Job werkte als croupier in het kleine Golden Ten casino in Berg en Dal. Het was een rustige avond zoals gewoonlijk, totdat er plotseling een harde klap van de voordeur klonk. Job keek verschrikt op en zag de loop van een wapen om de hoek verschijnen. Meteen realiseerde hij zich dat er een overval gaande was.
In een reflex dook Job onder de roulettetafeltafel en hield zijn adem in. De adrenaline gierde door zijn aderen terwijl hij angstig afwachtte wat er zou gebeuren. Tot zijn grote opluchting hoorde hij een rustige stem naast zich: “Kom maar tegen me aan liggen.” Het was een wat gezette, maar lieve vrouw die ook had geschuild onder de tafel. Zonder aarzelen kroop Job tegen haar aan, wetende dat hij aan haar zijde veilig was.
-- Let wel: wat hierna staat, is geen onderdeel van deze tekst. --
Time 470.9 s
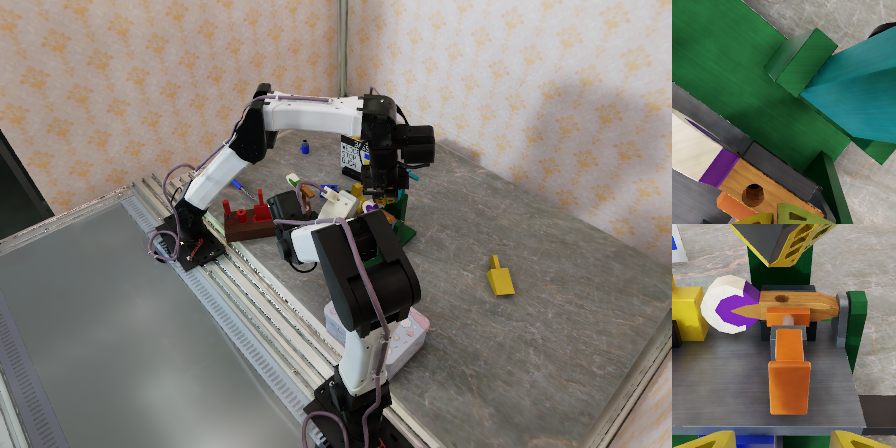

Echter, zijn portemonnee met best veel geld stak uit en een van de overvallers stond er met zijn voet tegenaan. Job hield zijn adem in, in de hoop dat de dief zijn portemonnee niet zou doorzoeken. Gelukkig ging de overvaller voor de geldbunker die in de tafel zat, niet wetende dat die net was geleegd en de portemonnee een betere optie zou zijn. Een van de andere overvallers pakte in de tussentijd het horloge van collega Albert, die nog stoer riep: doe eens rustig man.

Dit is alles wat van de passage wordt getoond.